ですが、シャープの身売りには企業上有利と見られる点があります。鴻海の支援により、企業破たんを回避し事業継続や顧客や人材、ブランドや技術などの維持を図れるメリットがあります。またグローバル企業として発展する鴻海のもとで再成長するチャンスも臨めます。

そして買収条件もシャープには魅力的な形でした。事業解体・業界再編・銀行債権放棄・経営者総退陣などを求める、産業革新機構からの買収提案に比べ、鴻海の買収条件は、国際水平分業・大部分の事業存続・雇用の確保・銀行債権の維持・経営陣の残留など有利に写ったのが今回の買収に至った経緯です。

シャープの人材転職が増加

台湾の鴻海で再建を目指すシャープでかつての優秀な経営幹部が相次いで他社に転職しています。 液晶事業を推進してきた方志教和(ほうしのりかず)元専務執行役員(63)は2016年7月1日付で、競合する液晶大手のジャパンディスプレイ(JDI)の副社長に就任。また、昨年12月に電子部品メーカーに転職したものの、7月1日付でシャープに戻った中山藤一専務執行役員(62)もいます。

一方日本電産には、シャープを成長させたものの“液晶一辺倒”の巨額投資で危機を招いた片山幹雄元社長(58)が移っています。片山氏は、代表取締役副会長という好待遇で迎えられました。財務部門のトップだった大西徹夫元副社長(62)も同社に移っています。日本電産の永守重信会長兼社長(71)は引き抜きを否定してはいますが、シャープから300人規模の退職者受け入れを表明しているという現状があります。このように鴻海傘下での再建の不安に駆られる社員の流出はまだまだ続くと考えられるでしょう。

このような事態に対し、台湾北部・新北市の鴻海本社で2016年6月22日に開かれた株主総会で、郭台銘(英語名:テリー・ゴウ)会長は、「退職した人材は『流出』したのではなく、シャープの液晶事業をダメにしたので、敵陣にいったのは良かった」と話していますが事実、優秀な人材が他社に流れて行ってしまっていくのを黙って見ていられない株主達の反論が膨れています。そのため若手社員の育成にも意欲的に取り組み、再建を目指すために株主の懸念を払拭することに懸命です。

鴻海傘下での再建を目指すシャープ

鴻海は、国内外で7千人程度の人員削減や海外拠点を整理する可能性があることを認めています。

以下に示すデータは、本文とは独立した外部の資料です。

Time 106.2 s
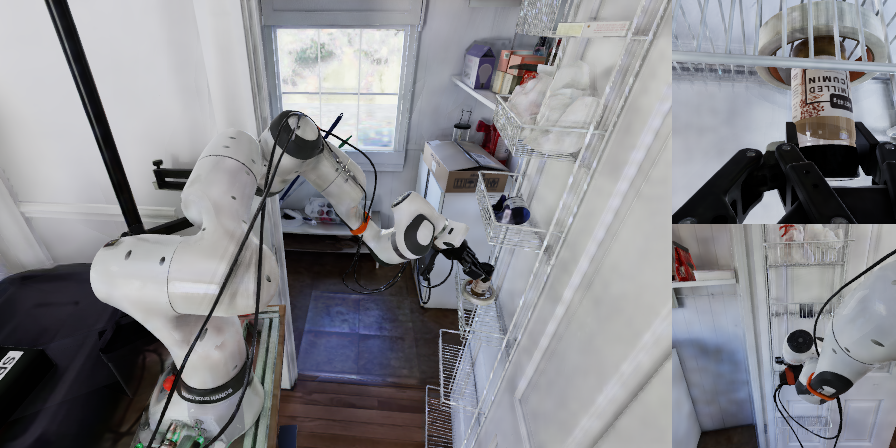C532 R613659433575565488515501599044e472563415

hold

シャープ再建に向けて人件費を抑えることでコストを下げることも必要とはいえ、優秀な人材を引き止めることも簡単にはいかないことでしょう。シャープの元幹部や重要なポストに就いていた人材が競合他社に移っていることからも見受けられますが、国内の大手電機メーカーは「鴻海傘下でのシャープから優秀な人材を獲得することも視野に入れているはずだ」、と株主から声が挙がっているのも実情です。

まとめ

人材流出が加速しているシャープですが、鴻海が示すとおり若手人材の育成を強化していくこと、またすでに抱えている優秀な人材が他社に引き抜かれないように待遇を見直すなど今後の課題は山積みのようです。日本を代表する企業なだけに目の付け所をシャープに頑張っていってほしい。